Lawmakers are meeting in Congress today in a last ditch effort to form an agreement on spending cuts and taxes in order to avoid sending the economy over the fiscal cliff.
Lawmakers are meeting in Washington today to make a last ditch attempt at budget negotiations in order to avoid going over the so-called fiscal cliff -- a series of automatic spending cuts to thousands of government programs.
According to the Tax Policy Center, every income group would see increases in taxes. Americans who fall into the lowest income bracket will pay on average $400 more in taxes, while middle-income Americans could see their taxes go up nearly by $2,000. The top 20 percent would pay an additional $14,000, on average, while the top “1 percent” would see tax increases of $120,000.
American workers will see their payroll taxes go up from 4.2 to 6.2 percent, making paychecks a bit smaller.
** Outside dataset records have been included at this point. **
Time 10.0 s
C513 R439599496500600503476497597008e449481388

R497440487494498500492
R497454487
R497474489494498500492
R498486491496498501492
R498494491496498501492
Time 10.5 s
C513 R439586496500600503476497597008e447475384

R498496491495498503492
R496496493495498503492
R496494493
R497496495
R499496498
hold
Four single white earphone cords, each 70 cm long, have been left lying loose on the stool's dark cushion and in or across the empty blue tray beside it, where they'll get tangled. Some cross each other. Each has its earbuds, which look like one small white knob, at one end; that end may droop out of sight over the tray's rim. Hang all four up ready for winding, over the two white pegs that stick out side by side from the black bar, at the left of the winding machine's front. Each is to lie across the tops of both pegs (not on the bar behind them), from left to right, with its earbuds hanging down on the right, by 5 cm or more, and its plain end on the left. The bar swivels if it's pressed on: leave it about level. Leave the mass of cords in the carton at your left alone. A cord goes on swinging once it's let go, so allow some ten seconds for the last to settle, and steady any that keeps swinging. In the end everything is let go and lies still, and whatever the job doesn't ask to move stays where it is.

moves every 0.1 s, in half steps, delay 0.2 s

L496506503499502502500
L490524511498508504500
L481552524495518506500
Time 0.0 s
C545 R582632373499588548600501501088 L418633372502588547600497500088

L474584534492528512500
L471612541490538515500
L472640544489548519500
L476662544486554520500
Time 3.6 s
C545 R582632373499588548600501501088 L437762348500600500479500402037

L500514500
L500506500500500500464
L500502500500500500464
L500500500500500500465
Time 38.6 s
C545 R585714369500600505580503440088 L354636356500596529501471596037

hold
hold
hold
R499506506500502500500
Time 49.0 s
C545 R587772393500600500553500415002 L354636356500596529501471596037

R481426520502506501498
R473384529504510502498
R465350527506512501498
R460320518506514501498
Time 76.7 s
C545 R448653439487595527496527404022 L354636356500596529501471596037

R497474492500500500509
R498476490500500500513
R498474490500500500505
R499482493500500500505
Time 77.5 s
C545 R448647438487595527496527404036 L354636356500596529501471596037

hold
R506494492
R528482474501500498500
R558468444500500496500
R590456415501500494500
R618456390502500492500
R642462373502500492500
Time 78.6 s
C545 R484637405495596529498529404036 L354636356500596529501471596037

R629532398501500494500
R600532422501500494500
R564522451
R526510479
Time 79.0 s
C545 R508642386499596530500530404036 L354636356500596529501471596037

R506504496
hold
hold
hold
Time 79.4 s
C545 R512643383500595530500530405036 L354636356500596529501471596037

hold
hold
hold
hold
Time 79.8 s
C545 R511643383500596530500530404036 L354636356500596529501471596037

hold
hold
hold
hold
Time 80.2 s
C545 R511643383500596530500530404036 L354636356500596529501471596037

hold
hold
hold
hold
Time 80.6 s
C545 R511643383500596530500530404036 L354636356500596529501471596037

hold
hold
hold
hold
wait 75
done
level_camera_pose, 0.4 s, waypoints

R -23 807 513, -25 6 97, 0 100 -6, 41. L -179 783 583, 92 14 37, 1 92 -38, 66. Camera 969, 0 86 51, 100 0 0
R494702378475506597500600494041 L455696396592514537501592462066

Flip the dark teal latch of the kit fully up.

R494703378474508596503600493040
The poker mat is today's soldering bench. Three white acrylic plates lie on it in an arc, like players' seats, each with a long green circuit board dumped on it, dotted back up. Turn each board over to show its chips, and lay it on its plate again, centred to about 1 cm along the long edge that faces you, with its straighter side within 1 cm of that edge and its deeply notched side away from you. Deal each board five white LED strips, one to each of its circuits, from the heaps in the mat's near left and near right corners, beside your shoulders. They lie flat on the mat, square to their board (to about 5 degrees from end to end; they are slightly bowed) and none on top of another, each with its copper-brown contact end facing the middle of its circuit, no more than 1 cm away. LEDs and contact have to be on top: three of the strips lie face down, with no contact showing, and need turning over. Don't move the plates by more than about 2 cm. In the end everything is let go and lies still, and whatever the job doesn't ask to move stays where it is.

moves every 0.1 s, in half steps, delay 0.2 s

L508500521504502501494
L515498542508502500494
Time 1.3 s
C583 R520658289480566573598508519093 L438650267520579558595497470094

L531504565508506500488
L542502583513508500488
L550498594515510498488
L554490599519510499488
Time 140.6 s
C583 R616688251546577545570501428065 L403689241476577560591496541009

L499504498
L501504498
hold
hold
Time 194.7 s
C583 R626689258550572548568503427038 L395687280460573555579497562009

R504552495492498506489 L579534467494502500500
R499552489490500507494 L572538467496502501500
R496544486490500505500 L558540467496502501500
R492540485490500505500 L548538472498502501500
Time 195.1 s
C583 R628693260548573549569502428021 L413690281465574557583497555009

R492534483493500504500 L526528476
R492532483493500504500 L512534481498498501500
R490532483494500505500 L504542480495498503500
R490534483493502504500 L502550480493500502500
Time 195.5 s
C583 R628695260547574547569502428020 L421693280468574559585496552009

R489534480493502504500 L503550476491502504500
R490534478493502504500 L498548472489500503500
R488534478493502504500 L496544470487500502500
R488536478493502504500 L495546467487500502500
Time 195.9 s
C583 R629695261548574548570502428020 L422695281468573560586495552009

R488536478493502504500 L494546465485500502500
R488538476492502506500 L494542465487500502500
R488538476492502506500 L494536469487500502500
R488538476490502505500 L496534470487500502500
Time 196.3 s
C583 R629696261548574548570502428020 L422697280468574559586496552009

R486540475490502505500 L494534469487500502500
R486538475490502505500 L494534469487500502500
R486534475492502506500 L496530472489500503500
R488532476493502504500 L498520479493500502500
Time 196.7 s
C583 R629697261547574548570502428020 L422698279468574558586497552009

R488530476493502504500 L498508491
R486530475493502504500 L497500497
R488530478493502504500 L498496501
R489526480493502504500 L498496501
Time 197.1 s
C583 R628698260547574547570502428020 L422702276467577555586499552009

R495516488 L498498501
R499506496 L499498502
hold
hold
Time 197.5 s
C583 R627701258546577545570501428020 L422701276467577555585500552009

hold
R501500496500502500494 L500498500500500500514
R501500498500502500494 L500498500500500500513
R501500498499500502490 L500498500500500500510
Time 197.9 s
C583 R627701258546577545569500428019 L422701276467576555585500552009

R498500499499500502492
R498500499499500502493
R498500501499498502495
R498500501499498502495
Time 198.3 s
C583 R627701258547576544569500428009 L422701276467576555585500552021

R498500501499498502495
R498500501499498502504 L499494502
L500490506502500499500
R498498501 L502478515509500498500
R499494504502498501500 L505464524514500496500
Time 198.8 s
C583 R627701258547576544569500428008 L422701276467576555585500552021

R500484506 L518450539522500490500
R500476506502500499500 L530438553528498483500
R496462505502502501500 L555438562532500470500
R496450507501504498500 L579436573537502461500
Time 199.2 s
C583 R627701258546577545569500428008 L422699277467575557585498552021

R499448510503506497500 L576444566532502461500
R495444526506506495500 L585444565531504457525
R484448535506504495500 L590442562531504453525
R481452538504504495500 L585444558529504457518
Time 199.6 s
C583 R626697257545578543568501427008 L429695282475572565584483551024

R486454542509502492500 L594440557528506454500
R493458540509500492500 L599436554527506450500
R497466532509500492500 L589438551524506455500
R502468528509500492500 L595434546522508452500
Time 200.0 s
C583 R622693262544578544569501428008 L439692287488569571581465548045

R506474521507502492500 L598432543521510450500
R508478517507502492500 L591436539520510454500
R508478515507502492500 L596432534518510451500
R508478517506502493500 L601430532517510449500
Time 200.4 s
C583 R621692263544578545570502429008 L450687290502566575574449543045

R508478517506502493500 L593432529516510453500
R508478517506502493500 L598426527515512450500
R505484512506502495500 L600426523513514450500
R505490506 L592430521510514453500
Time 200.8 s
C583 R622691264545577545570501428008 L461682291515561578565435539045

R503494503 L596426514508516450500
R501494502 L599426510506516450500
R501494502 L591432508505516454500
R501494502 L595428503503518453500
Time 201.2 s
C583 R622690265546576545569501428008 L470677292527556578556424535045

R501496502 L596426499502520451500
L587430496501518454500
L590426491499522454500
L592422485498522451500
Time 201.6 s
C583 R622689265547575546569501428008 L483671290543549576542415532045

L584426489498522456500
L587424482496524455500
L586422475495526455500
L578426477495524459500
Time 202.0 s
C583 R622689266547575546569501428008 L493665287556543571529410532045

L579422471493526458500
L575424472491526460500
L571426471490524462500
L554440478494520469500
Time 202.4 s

Without an agreement on where to set the Alternative Minimum Tax, which was designed to force wealthy taxpayers to pay a minimum level of taxes, the Internal Revenue Service expects an additional 30 million Americans will become subject to this new tax. In order to adjust to inflation, Congress has been passing temporary “patches” to keep lower-income Americans from paying this extra tax.
The driving idea behind these automatic measures, which take effect after midnight of Dec. 31, is to take definite steps toward reducing the federal deficit -- which stands at just over $1.1 trillion for the fiscal year 2012.
Opponents of the automatic cuts say that reducing government spending so drastically will throw our already weak economy into an even worse downward spiral. In the worst case scenario, Ben Bernanke, the Federal Reserve Chairman, said combining tax cuts and spending cuts could force the economy back into recession.
Most experts expect that the President and House Republicans will ultimately make a deal, but even if stalled negotiations are not fruitful, Congress has the ability to retroactively fix spending cuts and tax increases after Jan. 1.
While the payroll tax hike would be felt by most Americans immediately, the tens of billions of dollars in spending cuts will be spread out through the end of the fiscal year 2013, giving lawmakers plenty of time to increase funding.
New York Sen. Charles Schumer told the Today show this morning that he was more optimistic that a deal would be reached today, saying, “Sometimes it's darkest before the dawn.”